Mercer trailed him, along with a couple other guys Lindsey recognized from Wilinski’s, his corner for the fight. Unlike Higgins, Rich’s team didn’t have special gear splashed with sponsor logos, just black T-shirts with Wilinski’s Fight Academy, Boston, silk-screened on the front.

“This match will be comprised of three five-minute rounds,” the announcer confirmed for the fans.

Rich stripped and Mercer shoved a mouth guard between his lips. When one of the guys from Wilinski’s slicked his arms and chest with Vaseline, Lindsey suppressed a ridiculous stab of jealousy. He entered the ring to warm up and the lights over the audience went dark as the music faded, setting Lindsey’s skin prickling.

The men fought barefoot.
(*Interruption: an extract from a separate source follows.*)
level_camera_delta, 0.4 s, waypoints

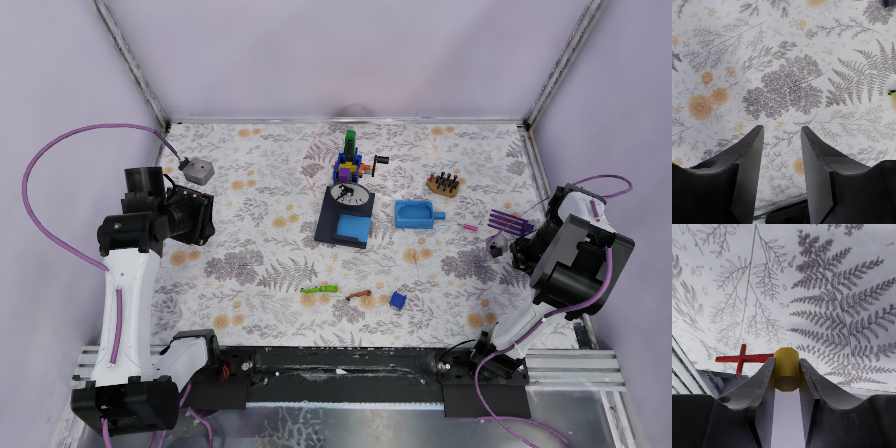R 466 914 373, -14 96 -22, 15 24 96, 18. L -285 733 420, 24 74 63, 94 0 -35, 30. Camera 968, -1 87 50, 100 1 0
Higgins wore loose-fitting kickboxing trunks covered in sponsorship logos. Rich sported far snugger, plainer shorts, ones that hugged his thighs and butt and…other places, and made Lindsey feel funny. Dangerous-funny.

The men hopped and shadowboxed, keeping their muscles primed as The rules were announced. When Rich circled she could see the large tattoo inked between his shoulder blades in black and gray. The dark wingspan of a condor above a shield, framed by draped banners—the Colombian national crest, a snoop through the MMA message boards had told her. He had a mismatched design on the swell of his right shoulder—a circular field showing a river and horizon, an ax, an anchor—the seal of his hometown. There was a third one, a line of black Thai characters that ran down his ribs. Lindsey didn’t know what they said, only that he’d trained in Thailand for a year. All indelible reminders of where he’d come from, or perhaps souvenirs of where he’d been. Apt for a man destined to go places.